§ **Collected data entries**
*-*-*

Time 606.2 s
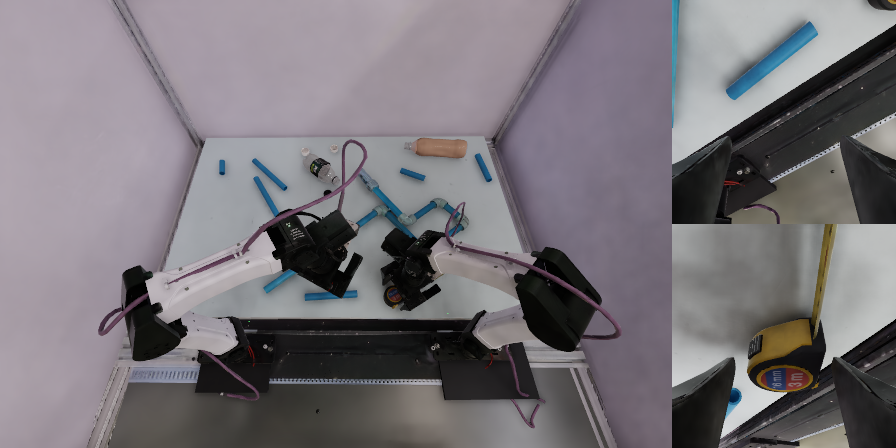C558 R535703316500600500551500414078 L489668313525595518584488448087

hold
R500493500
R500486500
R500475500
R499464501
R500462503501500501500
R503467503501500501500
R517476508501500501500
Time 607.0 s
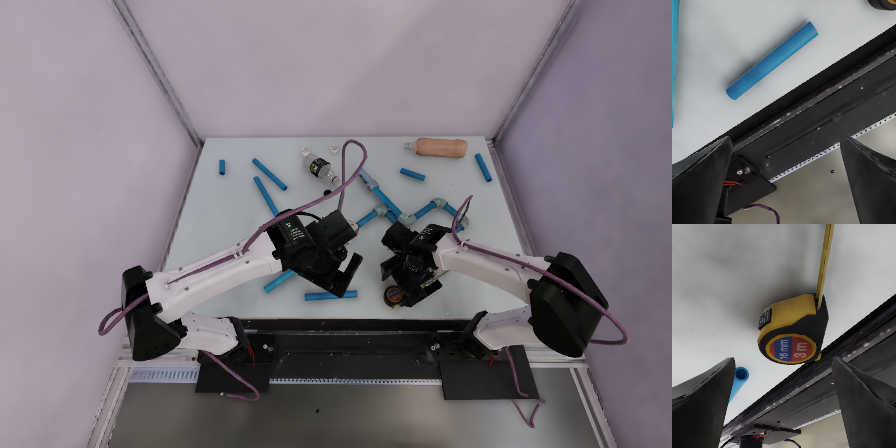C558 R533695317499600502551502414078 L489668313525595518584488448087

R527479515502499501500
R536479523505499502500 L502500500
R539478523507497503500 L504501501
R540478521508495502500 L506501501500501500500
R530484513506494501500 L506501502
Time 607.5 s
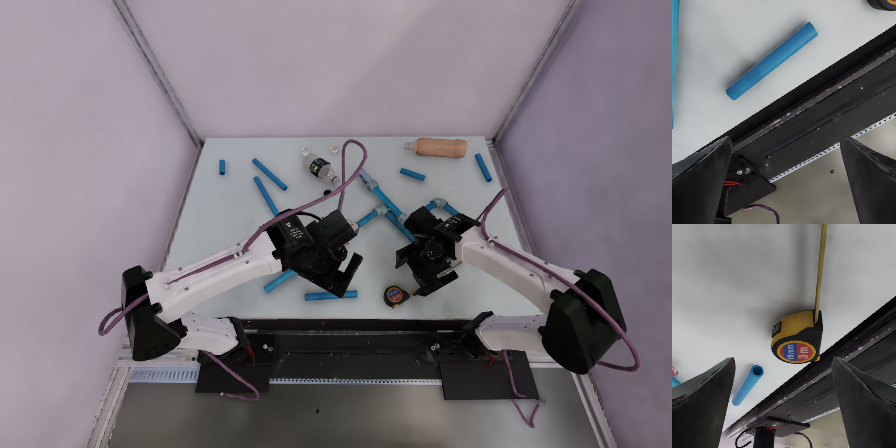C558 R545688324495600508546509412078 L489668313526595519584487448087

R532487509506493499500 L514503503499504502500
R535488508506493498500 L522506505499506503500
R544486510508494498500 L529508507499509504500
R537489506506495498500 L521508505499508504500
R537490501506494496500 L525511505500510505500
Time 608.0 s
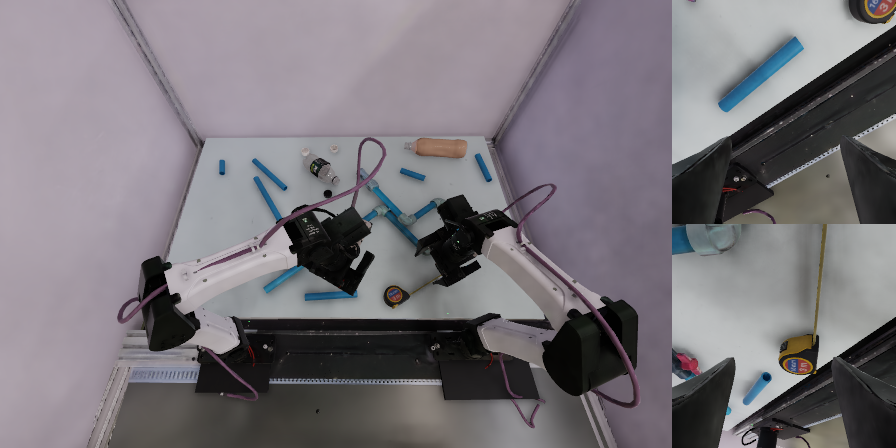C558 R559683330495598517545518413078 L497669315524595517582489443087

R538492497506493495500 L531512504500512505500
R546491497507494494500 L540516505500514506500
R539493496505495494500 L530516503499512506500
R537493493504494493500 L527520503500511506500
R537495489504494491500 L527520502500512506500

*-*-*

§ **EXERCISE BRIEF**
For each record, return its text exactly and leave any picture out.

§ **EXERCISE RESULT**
Time 606.2 s
C558 R535703316500600500551500414078 L489668313525595518584488448087

hold
R500493500
R500486500
R500475500
R499464501
R500462503501500501500
R503467503501500501500
R517476508501500501500
Time 607.0 s
C558 R533695317499600502551502414078 L489668313525595518584488448087

R527479515502499501500
R536479523505499502500 L502500500
R539478523507497503500 L504501501
R540478521508495502500 L506501501500501500500
R530484513506494501500 L506501502
Time 607.5 s
C558 R545688324495600508546509412078 L489668313526595519584487448087

R532487509506493499500 L514503503499504502500
R535488508506493498500 L522506505499506503500
R544486510508494498500 L529508507499509504500
R537489506506495498500 L521508505499508504500
R537490501506494496500 L525511505500510505500
Time 608.0 s
C558 R559683330495598517545518413078 L497669315524595517582489443087

R538492497506493495500 L531512504500512505500
R546491497507494494500 L540516505500514506500
R539493496505495494500 L530516503499512506500
R537493493504494493500 L527520503500511506500
R537495489504494491500 L527520502500512506500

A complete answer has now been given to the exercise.